George Stroumboulopoulos believes in "we"

George Stroumboulopoulos, photo: Wendy Dallian

This week, I had the great pleasure of speaking with an amazing and generous Canadian television personality who volunteered his time to help the Vancouver Food Bank: the CBC's George Stroumboulopoulos.

It was quite inspiring to sit with television's golden boy(friend) and talk about what it meant to him to be part of an event like this.

I listened carefully to what he had to say. I watched as he seemed to sink into a deep part of himself, pulling out layers I never expected. I walked out of the room after the interview with a wonderful feeling of having spent time with someone who is having a uniquely positive impact on the world.

 This guy is powerful, driven, extremely talented, and best of all, he has a heartfelt understanding of the human condition.

WD: What does it mean to you personally to be involved in an event like this?

GS: I love the collective. I love the “we.” It's not uniquely Canadian, but it is uniquely ours in North American to be like this. We're not a country of solo artists, we're a band and I like that about the way we approach other people here.

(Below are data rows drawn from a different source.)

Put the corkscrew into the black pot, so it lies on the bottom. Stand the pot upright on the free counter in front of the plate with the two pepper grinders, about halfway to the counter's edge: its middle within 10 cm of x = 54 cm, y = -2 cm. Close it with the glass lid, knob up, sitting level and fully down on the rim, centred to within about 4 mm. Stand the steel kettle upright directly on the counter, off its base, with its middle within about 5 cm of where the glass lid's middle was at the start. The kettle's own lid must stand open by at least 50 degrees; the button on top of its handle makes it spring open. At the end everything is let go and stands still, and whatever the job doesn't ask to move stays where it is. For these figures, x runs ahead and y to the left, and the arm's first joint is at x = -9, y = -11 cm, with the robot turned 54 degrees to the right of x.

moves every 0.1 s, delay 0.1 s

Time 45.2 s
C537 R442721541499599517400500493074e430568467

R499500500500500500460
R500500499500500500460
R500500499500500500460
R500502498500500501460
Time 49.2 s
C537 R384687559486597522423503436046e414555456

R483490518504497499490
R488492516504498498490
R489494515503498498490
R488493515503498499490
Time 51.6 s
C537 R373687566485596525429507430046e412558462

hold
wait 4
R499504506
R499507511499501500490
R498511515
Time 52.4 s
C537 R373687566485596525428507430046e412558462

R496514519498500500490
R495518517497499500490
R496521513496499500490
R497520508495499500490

This country's really going through an odd time and there's a complicated debate about what it is this country's going to be in the next ten, fifteen, twenty, fifty years from now and one of the core values, and we'll see if it stays, that has made this country so interesting to me is that we are about other people.

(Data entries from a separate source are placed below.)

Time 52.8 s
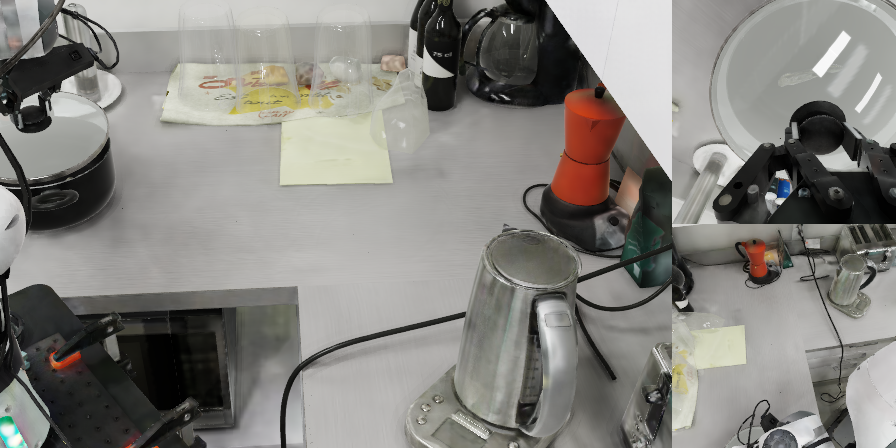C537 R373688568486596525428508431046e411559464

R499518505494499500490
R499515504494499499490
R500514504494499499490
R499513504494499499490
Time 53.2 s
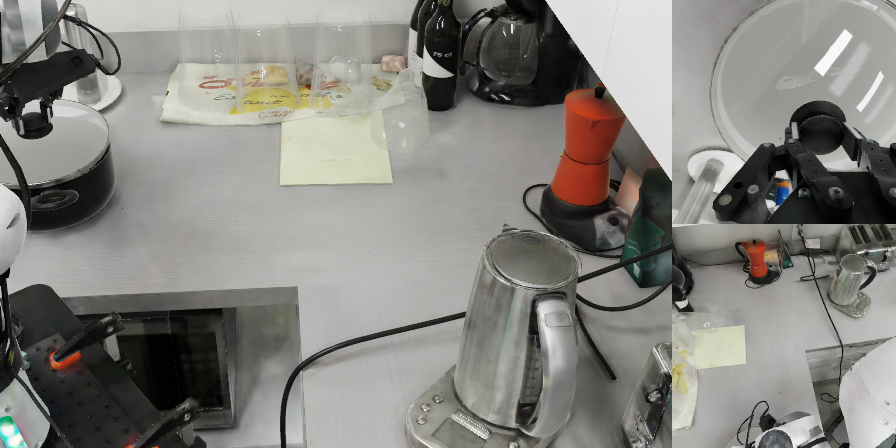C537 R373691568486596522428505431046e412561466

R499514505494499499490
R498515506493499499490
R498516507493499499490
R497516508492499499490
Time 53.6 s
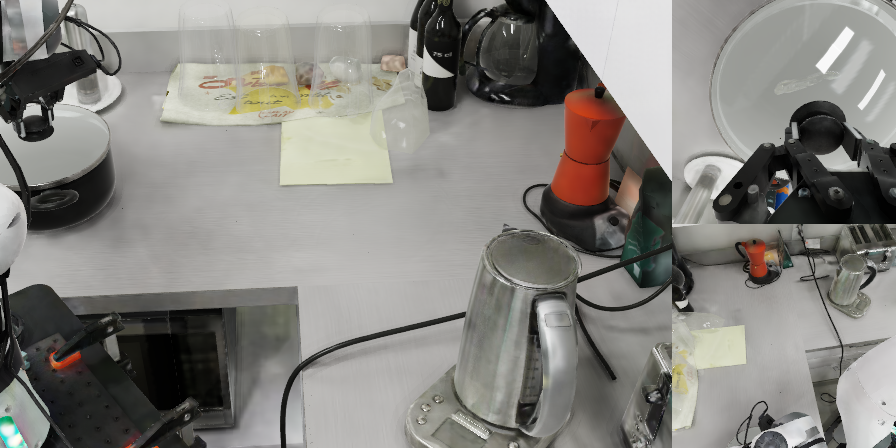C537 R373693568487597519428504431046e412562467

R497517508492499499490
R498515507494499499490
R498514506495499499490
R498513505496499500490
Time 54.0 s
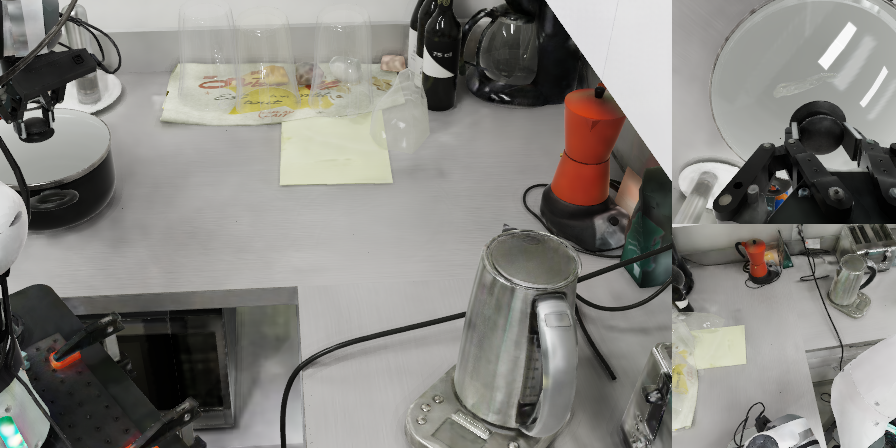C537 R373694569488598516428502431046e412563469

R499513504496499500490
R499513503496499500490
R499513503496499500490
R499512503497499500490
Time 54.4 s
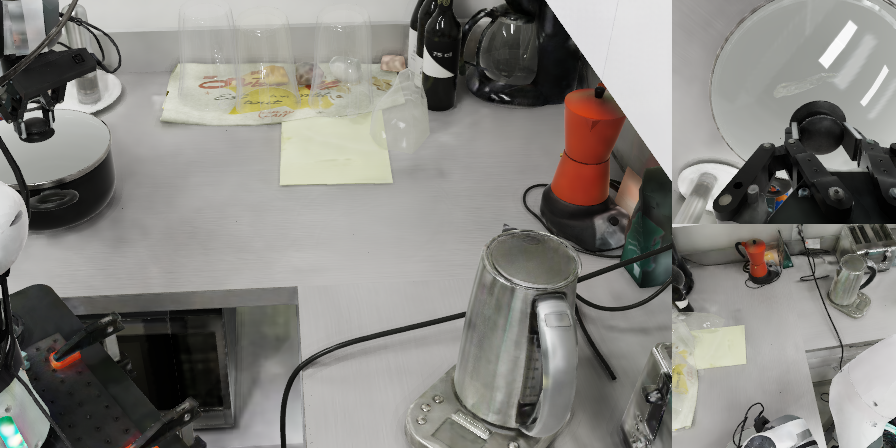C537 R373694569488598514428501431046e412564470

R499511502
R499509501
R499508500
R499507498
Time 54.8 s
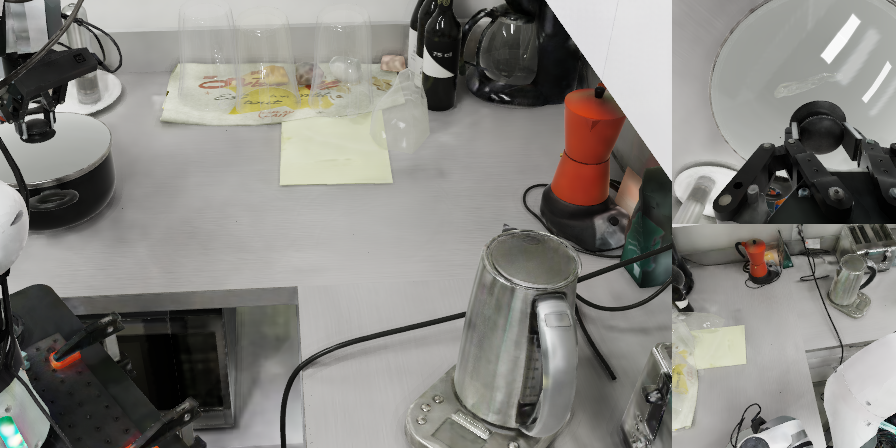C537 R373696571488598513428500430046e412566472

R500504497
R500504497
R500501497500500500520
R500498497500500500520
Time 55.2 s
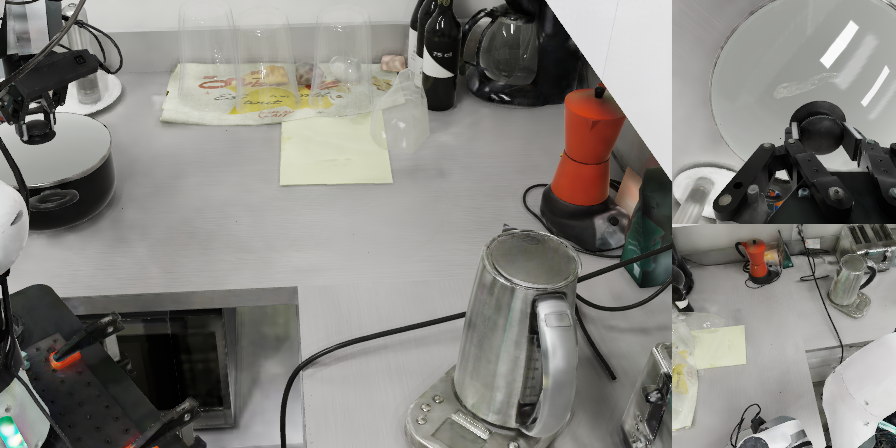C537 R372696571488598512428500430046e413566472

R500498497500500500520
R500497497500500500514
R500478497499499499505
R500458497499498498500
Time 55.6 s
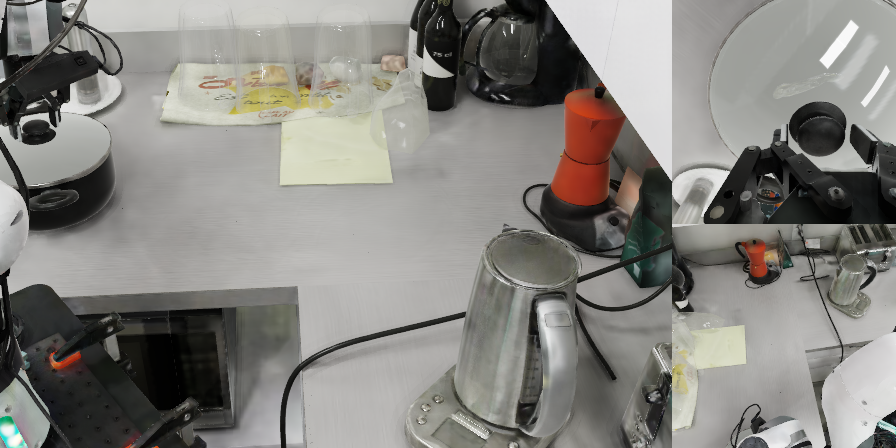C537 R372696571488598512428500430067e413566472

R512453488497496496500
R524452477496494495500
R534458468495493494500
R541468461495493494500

When you get out here you just see it. You see the whites of the eyes of the people who are already doing this. You can see those who have made their life about something more than just them and their own experiences so you can't not be inspired being around them.

But moreover, you just feel like you... its not even about being inspired to take it away for your own self, it's just about being a part of something: to work with others, and help others, and help yourself, and help with anything you can. I just like being around that.

WD: Is that the biggest kick you get about doing this?

GS: The biggest kick... yah, that and meeting people. It's that old line: everybody has got a story that'll break your heart, right? And everybody's got a story that'll make your day, so why not just be around others.

We're only really valuable when we're working with somebody as opposed to being by ourselves. I think we can all contribute to a community that way, so I just love being around that.

WD: What would you like to see people do in their everyday lives to continue this sort of thing (awareness) going, after the events are over?

GS: That's a tough question to answer because you've got to make sure that people can eat. So if there's a drive, participate, but the larger issue is you've got to get your politicians to start acting responsibly.

Vancouver's actually really good at this but there are other parts of this country that aren't. If you don't properly deal with mental illness in this country, you're going to deal with homelessness on a level that is almost catastrophic. That deals with one angle of hunger.